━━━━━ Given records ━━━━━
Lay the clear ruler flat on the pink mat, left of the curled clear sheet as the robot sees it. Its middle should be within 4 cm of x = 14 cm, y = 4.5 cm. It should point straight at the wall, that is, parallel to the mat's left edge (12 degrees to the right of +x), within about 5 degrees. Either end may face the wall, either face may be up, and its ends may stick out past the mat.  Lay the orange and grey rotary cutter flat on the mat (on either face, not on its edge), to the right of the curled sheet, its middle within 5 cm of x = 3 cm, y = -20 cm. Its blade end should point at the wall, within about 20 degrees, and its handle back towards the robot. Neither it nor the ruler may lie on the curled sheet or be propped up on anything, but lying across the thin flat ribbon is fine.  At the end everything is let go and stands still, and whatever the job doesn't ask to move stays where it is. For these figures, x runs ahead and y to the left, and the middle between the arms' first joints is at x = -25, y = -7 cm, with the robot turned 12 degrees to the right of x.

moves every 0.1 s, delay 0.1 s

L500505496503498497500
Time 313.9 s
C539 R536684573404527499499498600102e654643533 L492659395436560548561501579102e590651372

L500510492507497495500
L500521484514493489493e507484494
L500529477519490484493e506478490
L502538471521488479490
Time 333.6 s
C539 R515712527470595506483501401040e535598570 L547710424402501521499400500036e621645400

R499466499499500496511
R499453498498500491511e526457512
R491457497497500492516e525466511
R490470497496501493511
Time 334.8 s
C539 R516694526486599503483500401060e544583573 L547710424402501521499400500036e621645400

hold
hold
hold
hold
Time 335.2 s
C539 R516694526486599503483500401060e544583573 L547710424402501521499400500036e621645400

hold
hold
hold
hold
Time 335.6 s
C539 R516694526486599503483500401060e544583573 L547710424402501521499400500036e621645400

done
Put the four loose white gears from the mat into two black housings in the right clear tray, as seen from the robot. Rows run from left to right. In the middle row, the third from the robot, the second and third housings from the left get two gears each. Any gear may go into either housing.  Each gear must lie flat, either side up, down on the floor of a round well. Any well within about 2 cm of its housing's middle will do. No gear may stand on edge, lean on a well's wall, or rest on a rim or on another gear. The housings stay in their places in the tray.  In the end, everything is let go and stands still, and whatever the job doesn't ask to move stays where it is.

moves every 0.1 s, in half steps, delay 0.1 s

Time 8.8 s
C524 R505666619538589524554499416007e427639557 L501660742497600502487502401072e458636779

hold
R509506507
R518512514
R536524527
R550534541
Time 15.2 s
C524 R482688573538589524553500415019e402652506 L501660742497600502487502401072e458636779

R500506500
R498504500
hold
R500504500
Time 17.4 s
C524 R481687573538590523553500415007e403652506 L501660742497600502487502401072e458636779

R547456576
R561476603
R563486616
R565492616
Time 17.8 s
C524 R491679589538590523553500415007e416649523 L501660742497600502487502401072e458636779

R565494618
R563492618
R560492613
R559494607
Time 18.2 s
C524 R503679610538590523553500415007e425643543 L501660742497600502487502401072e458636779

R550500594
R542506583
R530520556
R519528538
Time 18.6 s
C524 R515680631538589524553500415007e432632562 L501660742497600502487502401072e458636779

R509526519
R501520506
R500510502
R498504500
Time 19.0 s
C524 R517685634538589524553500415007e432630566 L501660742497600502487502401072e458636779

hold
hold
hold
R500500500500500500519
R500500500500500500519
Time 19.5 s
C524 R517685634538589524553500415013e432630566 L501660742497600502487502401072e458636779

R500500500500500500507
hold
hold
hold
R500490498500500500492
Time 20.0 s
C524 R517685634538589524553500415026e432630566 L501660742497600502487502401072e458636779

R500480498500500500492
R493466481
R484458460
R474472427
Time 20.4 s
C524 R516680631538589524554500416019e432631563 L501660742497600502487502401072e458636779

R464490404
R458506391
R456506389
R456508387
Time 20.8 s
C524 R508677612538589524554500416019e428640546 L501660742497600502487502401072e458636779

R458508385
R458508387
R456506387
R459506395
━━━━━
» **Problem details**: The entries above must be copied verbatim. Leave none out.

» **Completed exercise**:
Lay the clear ruler flat on the pink mat, left of the curled clear sheet as the robot sees it. Its middle should be within 4 cm of x = 14 cm, y = 4.5 cm. It should point straight at the wall, that is, parallel to the mat's left edge (12 degrees to the right of +x), within about 5 degrees. Either end may face the wall, either face may be up, and its ends may stick out past the mat.  Lay the orange and grey rotary cutter flat on the mat (on either face, not on its edge), to the right of the curled sheet, its middle within 5 cm of x = 3 cm, y = -20 cm. Its blade end should point at the wall, within about 20 degrees, and its handle back towards the robot. Neither it nor the ruler may lie on the curled sheet or be propped up on anything, but lying across the thin flat ribbon is fine.  At the end everything is let go and stands still, and whatever the job doesn't ask to move stays where it is. For these figures, x runs ahead and y to the left, and the middle between the arms' first joints is at x = -25, y = -7 cm, with the robot turned 12 degrees to the right of x.

moves every 0.1 s, delay 0.1 s

L500505496503498497500
Time 313.9 s
C539 R536684573404527499499498600102e654643533 L492659395436560548561501579102e590651372

L500510492507497495500
L500521484514493489493e507484494
L500529477519490484493e506478490
L502538471521488479490
Time 333.6 s
C539 R515712527470595506483501401040e535598570 L547710424402501521499400500036e621645400

R499466499499500496511
R499453498498500491511e526457512
R491457497497500492516e525466511
R490470497496501493511
Time 334.8 s
C539 R516694526486599503483500401060e544583573 L547710424402501521499400500036e621645400

hold
hold
hold
hold
Time 335.2 s
C539 R516694526486599503483500401060e544583573 L547710424402501521499400500036e621645400

hold
hold
hold
hold
Time 335.6 s
C539 R516694526486599503483500401060e544583573 L547710424402501521499400500036e621645400

done
Put the four loose white gears from the mat into two black housings in the right clear tray, as seen from the robot. Rows run from left to right. In the middle row, the third from the robot, the second and third housings from the left get two gears each. Any gear may go into either housing.  Each gear must lie flat, either side up, down on the floor of a round well. Any well within about 2 cm of its housing's middle will do. No gear may stand on edge, lean on a well's wall, or rest on a rim or on another gear. The housings stay in their places in the tray.  In the end, everything is let go and stands still, and whatever the job doesn't ask to move stays where it is.

moves every 0.1 s, in half steps, delay 0.1 s

Time 8.8 s
C524 R505666619538589524554499416007e427639557 L501660742497600502487502401072e458636779

hold
R509506507
R518512514
R536524527
R550534541
Time 15.2 s
C524 R482688573538589524553500415019e402652506 L501660742497600502487502401072e458636779

R500506500
R498504500
hold
R500504500
Time 17.4 s
C524 R481687573538590523553500415007e403652506 L501660742497600502487502401072e458636779

R547456576
R561476603
R563486616
R565492616
Time 17.8 s
C524 R491679589538590523553500415007e416649523 L501660742497600502487502401072e458636779

R565494618
R563492618
R560492613
R559494607
Time 18.2 s
C524 R503679610538590523553500415007e425643543 L501660742497600502487502401072e458636779

R550500594
R542506583
R530520556
R519528538
Time 18.6 s
C524 R515680631538589524553500415007e432632562 L501660742497600502487502401072e458636779

R509526519
R501520506
R500510502
R498504500
Time 19.0 s
C524 R517685634538589524553500415007e432630566 L501660742497600502487502401072e458636779

hold
hold
hold
R500500500500500500519
R500500500500500500519
Time 19.5 s
C524 R517685634538589524553500415013e432630566 L501660742497600502487502401072e458636779

R500500500500500500507
hold
hold
hold
R500490498500500500492
Time 20.0 s
C524 R517685634538589524553500415026e432630566 L501660742497600502487502401072e458636779

R500480498500500500492
R493466481
R484458460
R474472427
Time 20.4 s
C524 R516680631538589524554500416019e432631563 L501660742497600502487502401072e458636779

R464490404
R458506391
R456506389
R456508387
Time 20.8 s
C524 R508677612538589524554500416019e428640546 L501660742497600502487502401072e458636779

R458508385
R458508387
R456506387
R459506395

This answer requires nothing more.